Another tool complementing back pressure is “Back Pressure Prediction”. This function allows the system administrator to monitor the queue manually. By default, this function is not activated. To do so, we must set up to “true” the analytics framework in the nifi.properties configuration file.
In order to monitor the queue, we must hover over the scroll line on the connector. We will see two important values: predicted queue and estimated time to back pressure. The first value gives the estimated percentage use of the queue and the second the predicted time to back pressure activation. The figure below shows an example where random files are generated and the queue reaches the object threshold of 10000.
By default, this prediction framework uses the ordinary least square method and a frequency interval of 1 minute. If we need more frequent predictions, we can set a different value for the nifi.components.status.snapshot.frequency property in the nifi.properties file.
Error Handling Strategy 3: Using Filters
In this case, we want to check the incoming or generated data and classify it according to its quality. For example, if we connect to our Astra database via the Stargate Document API and we receive the incoming data in the form of a JSON dataset, one classification could be:
- Good: all fields completed and in the expected format.
- Bad: corrupted data format. For example, incorrect fields.
- Incomplete: data in the correct format, but having some compulsory fields empty.

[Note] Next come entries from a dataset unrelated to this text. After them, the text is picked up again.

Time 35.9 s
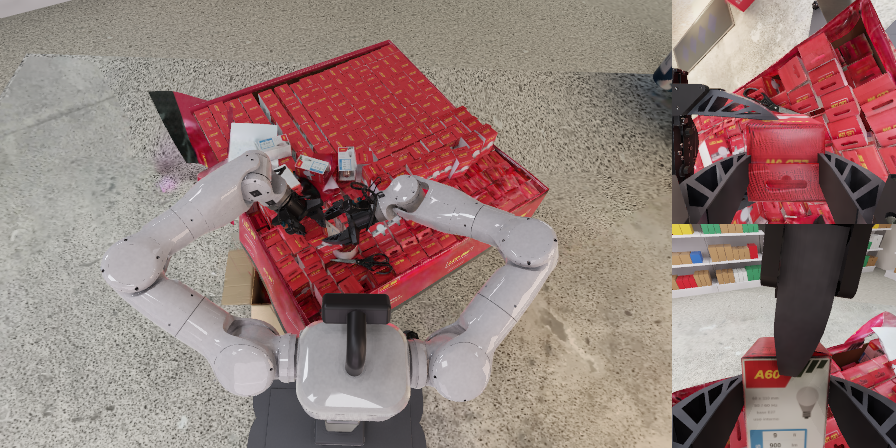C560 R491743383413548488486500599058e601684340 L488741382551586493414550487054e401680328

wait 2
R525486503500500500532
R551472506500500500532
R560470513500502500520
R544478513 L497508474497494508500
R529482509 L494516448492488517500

In this case, we can design a strategy that takes a different decision according to each option, such as:
- Good: data continues the normal process.
- Bad: data is not allowed to continue the normal process, and the problem is logged.

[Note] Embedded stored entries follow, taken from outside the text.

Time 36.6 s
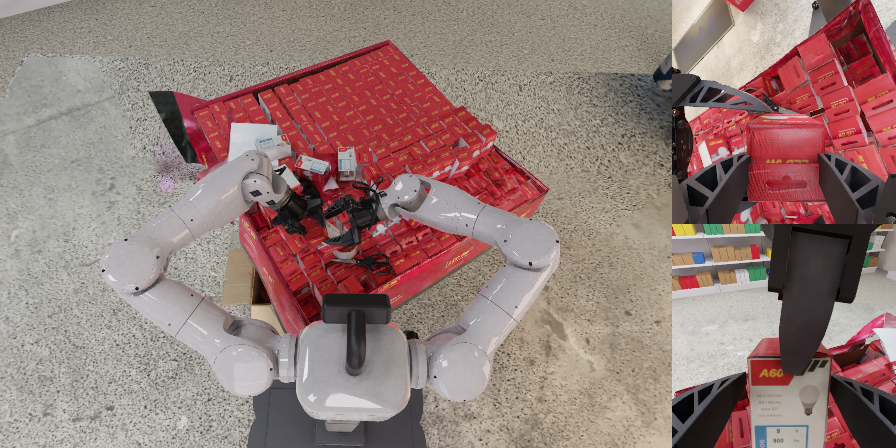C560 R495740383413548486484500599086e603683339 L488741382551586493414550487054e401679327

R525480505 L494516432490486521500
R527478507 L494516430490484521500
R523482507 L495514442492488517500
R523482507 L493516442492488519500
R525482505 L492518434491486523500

- Incomplete: data is not allowed to continue the normal process and it is requested again.
In Apache NiFi, this could be modeled using a set of components similar to the ones shown in the figure below. JSON data is evaluated according to certain criteria (e.g. is not null) defined using Apache NiFi Expression Language, and then diverted to different actions (LogAttribute in the example in the figure below) according to the result of the evaluation.

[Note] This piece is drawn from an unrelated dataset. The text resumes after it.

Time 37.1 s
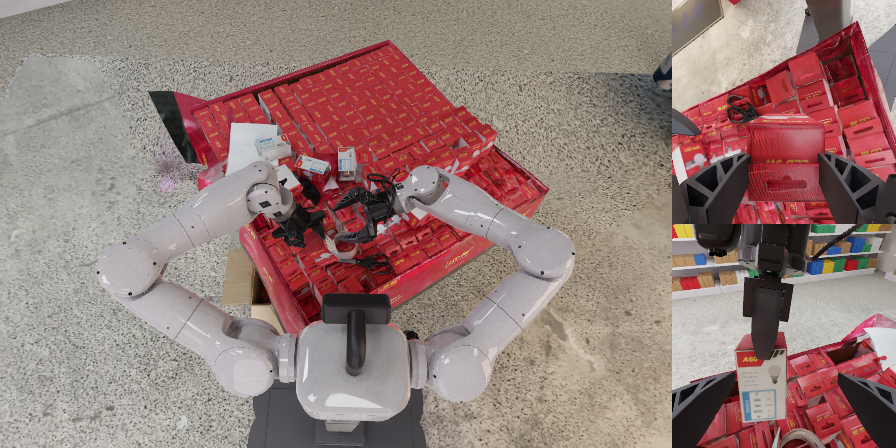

Important note: if the data was generated outside and received by the system, we can still consider it an internal problem as the data is now within the model’s realm.
Error Handling Strategy 4: Manual Intervention Required!
Some problems just need our intervention, no way around it. An example would be an outdated setting in one of the Apache NiFi pipeline’s processors. As such, the best solution is to alert your team and store the error information and data involved in a log, so you can proceed to solve the problem immediately. Issue tracking workflow automation via an issue tracker using NiFi HTTP processors can be very helpful here, as can considering integration to Slack or PagerDuty for critical escalations.
Conclusion
“Most improved things can be improved.”
― Mokokoma Mokhonoana
Using data flow and data pipeline tools, in general, has many benefits: from clean modeling to faster development, to reducing custom-coded pipeline development effort. Apache NiFi offers a powerful, low code interface. Developers can prevent sticky situations by analyzing the model’s domain and anticipating potential problems, and incorporating error control logic into the pipeline design. This Apache NiFi best practice is called error handling.
Error handling planning becomes more essential as models become more complex. Apache NiFi provides a wide variety of built-in tools such as backpressure, retry options, data provenance, and much more. When used properly, a design that incorporates an upfront approach to error management translates into faster recovery, less time wasted troubleshooting and sustained performance.